No longer updated!

My blogspot site is no longer updated. Most of the posts here are archived at along with new content.

Wednesday, 18 July 2012

Investigating Raspberry Pi performance problems

I bought a Raspberry Pi some time ago and have been trying to run some of my PyGame games on it. I'm going to describe one performance issue I've seen with it. This isn't a criticism of the board in general, which I still think is excellent for the price.

I wanted to show something off at the Raspberry Jam last weekend in Cambridge, so shunted one of my games onto the SD card and started it up. The good news is that the Pi's standard distributions come with Python 2.7 and PyGame already installed, which saves a lot of time and effort. The bad news is that my game, previously running at 120+ frames per second on my desktop was down to 5 FPS on the Pi, which makes it unplayable.

Of course you wouldn't expect a 700MHz ARM1176 to be as quick as my Core i5, but this isn't a particularly taxing game, and I expected it to be well within the Raspberry Pi's capabilities. It's a 2D game, using lots of blits to draw tiled scenery, some bitmap rotates and vector arithmetic for collision detection.

My first suspect was floating point, as my game uses a fair amount to do polygon overlap calculations and I'm using PyGame's libraries to rotate bitmaps. The old Debian linux distribution for the Pi didn't use hardware floating point. Yesterday, the new new Raspbian image was released with hardware floating point support, so I gave that a try. No luck - it's still at about 5 FPS.

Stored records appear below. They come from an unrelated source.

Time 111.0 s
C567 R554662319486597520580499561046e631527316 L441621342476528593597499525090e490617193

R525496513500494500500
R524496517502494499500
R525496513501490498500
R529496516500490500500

Python has a built-in profiler which can be invoked with
python -m cProfile

It's best to sort samples by time and save this to a file, so I use:
python -m cProfile -s time > profileoutput

(You can also use "-o file" to redirect the profile output to a file, but it's saved in a binary format if you do that, so it's easier to redirect stdout, although this does mix the profiler output with the output from your program)

Here's the profile from the Rasbperry Pi, with some information stripped out for brevity:

   225868   65.576 {method 'blit' of 'pygame.Surface' objects}
        1   47.159
      605    3.082 {method 'fill' of 'pygame.Surface' objects}
      605    2.802 {pygame.display.flip}
    64433    1.967 {range}
    76268    1.741 {shipIntersectsBlock)
    10030    0.977 {}

It's often useful to look at the profile on the well-performing case, so this is the profile from my desktop machine:

   748686   11.493 method 'blit' of 'pygame.Surface' objects}
        1    2.859
     2321    2.523 {pygame.display.flip}
     2321    0.405 {method 'fill' of 'pygame.Surface' objects}
   499709    0.246 (shipIntersectsBlock)
   247663    0.081 {range}

Time at the file level of has gone up proportionally on the Pi, but this is probably because the desktop version ran for longer and initialization code wasn't such a significant part. This wasn't a very carefully controlled test. The main thing to note is that 'blit' is what we're spending most of our time on, in most cases. 

To test this, I removed one blit from the code which blits the static background onto the screen every frame. As might be expected, the performance went up from 5.2 FPS to 8.8 FPS. That's small in absolute terms but a very significant chance proportionally.

Now, there's a number of ways to reduce that - the scenery doesn't change often, so it may be more efficient to construct a single scenery image and keep blitting this to the screen rather than blitting each tile individually, each frame. There's also a lot of settings to play with regarding pixel depth.

I've got a suspicion that one of the biggest problems is the resolution I'm running - 1824x1104, which is a lot of work for the graphics hardware. My game only runs at 640x480, but I haven't figured out how to get the Raspberry Pi's framebuffer to use a lower res - using a smaller monitor would be the easiest way, if I had one.

Update 19th July 2012: Tried this on an Android tablet (Asus TF300) and got 25FPS; and on a laptop with an Intel U4100 @1.3GHz; Radeon 4550 - 50 FPS. Both of these devices are quite capable of doing lots of 2D blits at 50FPS without breaking a sweat, so the culprit is likely to be a software problem.